さて、こんな片言古文を頭で錬成している間に、少女は何やら紙に書いていた。
「えっと、これを見てください。」
見るといろいろな部署が書かれていた。
「その、夢を作ると一口に言っても色々な仕事に分かれています。どんなストーリーの夢を作るのかを考えたり、それを映像にしたり、実際にそれを皆さんにお届けしたり。いろんな仕事があるんです。」
「へー、そうなんだ。」
紙には原画、中割とか書いてある部署もあるので、アニメづくりみたいな感じだろうか。でも、演技や撮影の部署もあるので実写もあるのかな?
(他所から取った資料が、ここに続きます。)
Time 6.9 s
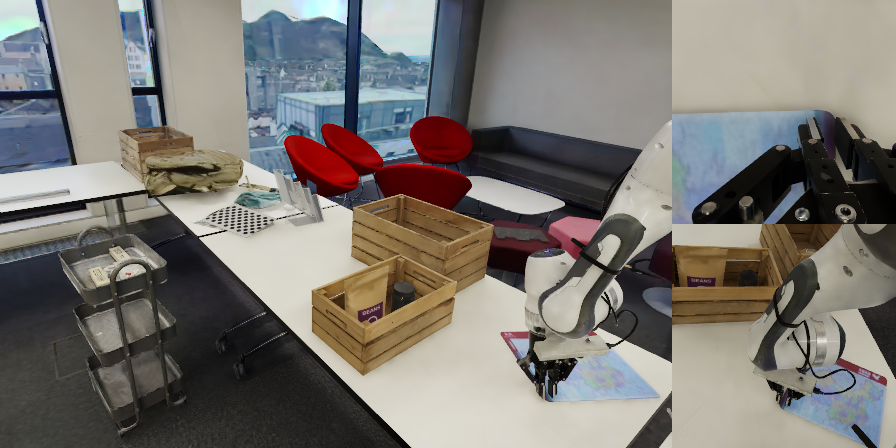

「そ、それで私たちはストーリーを担当します。どのような設定の世界なのかや、どんな人、キャラクターを登場させるのかを考えて、それを他の部署の方々に形にしてもらいます。」
「そうなんだ。で、このブースに4つ机があるけどこの人たちがストーリー担当?」
「えと、違います。今は私と伊藤さんだけです。ただ、伊藤さんが倒れちゃって一人でした。それでもあなたが来てくれましたが。」
「つまり今は私も入れて2人だけってこと?」
「えーっと、はい、そうです。」
「ちなみにストーリーってどれくらい書くの?」
「そうですね...大体一日5人分ほど書いてください。短編小説ほどの長さで大丈夫です。大体は過去に先輩方が作った夢を使いまわしますが、順次古いものから入れ替えていくんです。」
「二人で5個のストーリーを作るの?」
「えと、いえ、それぞれで5人分です。関東は人が多いので大変なんです。」
私は絶句した。一日に5本の短編小説を書けと?
天日干しされた雑巾のような私の脳からいったいどれほどのアイデアを絞り出せというのだろうか。
きっと私の絶望は顔にくっきりと出ていたのであろう。彼女は苦笑いした。
「その、まだ慣れないことも多いと思うので、私も手伝います。一緒に頑張りましょう。」
少女の無垢な笑顔に私は逆らえず、机に座り、パソコンの電源を入れた。